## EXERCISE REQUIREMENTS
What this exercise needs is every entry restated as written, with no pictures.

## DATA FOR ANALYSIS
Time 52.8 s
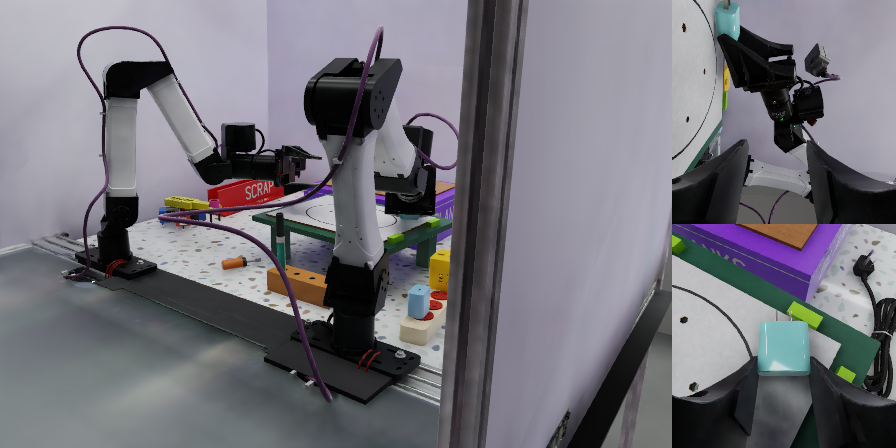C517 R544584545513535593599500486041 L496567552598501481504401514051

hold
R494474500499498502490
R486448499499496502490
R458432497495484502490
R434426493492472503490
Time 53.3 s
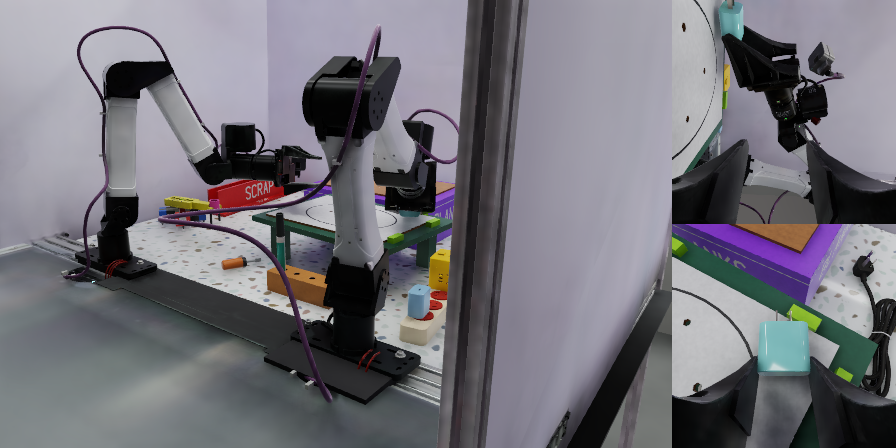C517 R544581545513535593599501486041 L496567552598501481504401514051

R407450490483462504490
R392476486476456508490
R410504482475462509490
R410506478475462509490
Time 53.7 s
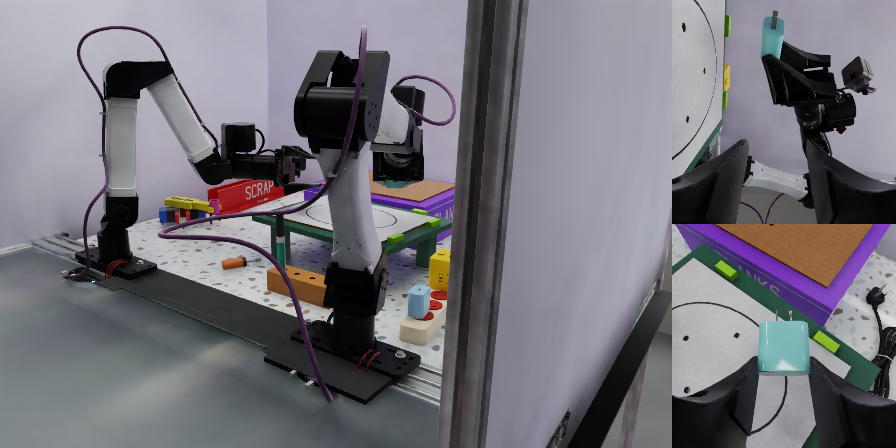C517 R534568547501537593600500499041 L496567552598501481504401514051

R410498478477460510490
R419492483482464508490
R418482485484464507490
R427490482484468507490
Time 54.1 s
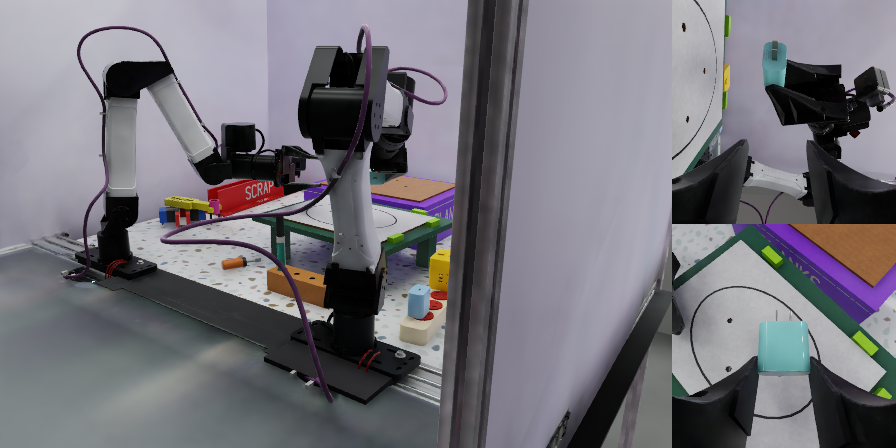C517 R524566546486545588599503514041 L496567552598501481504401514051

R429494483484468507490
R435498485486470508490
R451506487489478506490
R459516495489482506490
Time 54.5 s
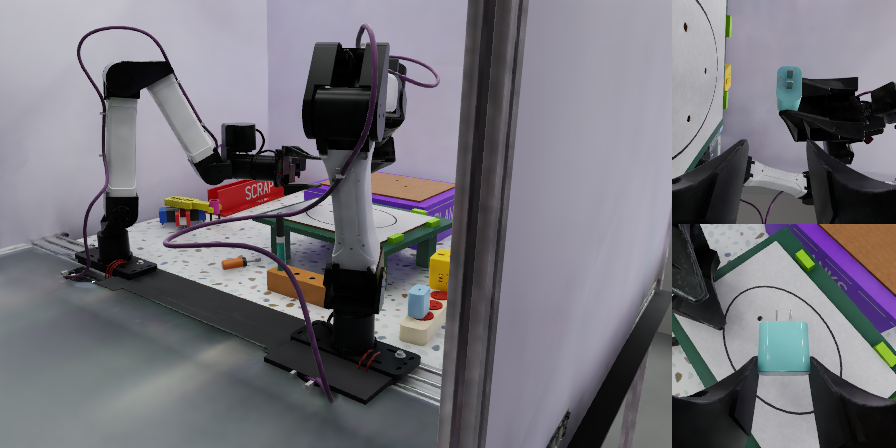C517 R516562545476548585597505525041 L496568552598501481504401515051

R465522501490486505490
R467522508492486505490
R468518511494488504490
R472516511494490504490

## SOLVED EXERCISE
Time 52.8 s
C517 R544584545513535593599500486041 L496567552598501481504401514051

hold
R494474500499498502490
R486448499499496502490
R458432497495484502490
R434426493492472503490
Time 53.3 s
C517 R544581545513535593599501486041 L496567552598501481504401514051

R407450490483462504490
R392476486476456508490
R410504482475462509490
R410506478475462509490
Time 53.7 s
C517 R534568547501537593600500499041 L496567552598501481504401514051

R410498478477460510490
R419492483482464508490
R418482485484464507490
R427490482484468507490
Time 54.1 s
C517 R524566546486545588599503514041 L496567552598501481504401514051

R429494483484468507490
R435498485486470508490
R451506487489478506490
R459516495489482506490
Time 54.5 s
C517 R516562545476548585597505525041 L496568552598501481504401515051

R465522501490486505490
R467522508492486505490
R468518511494488504490
R472516511494490504490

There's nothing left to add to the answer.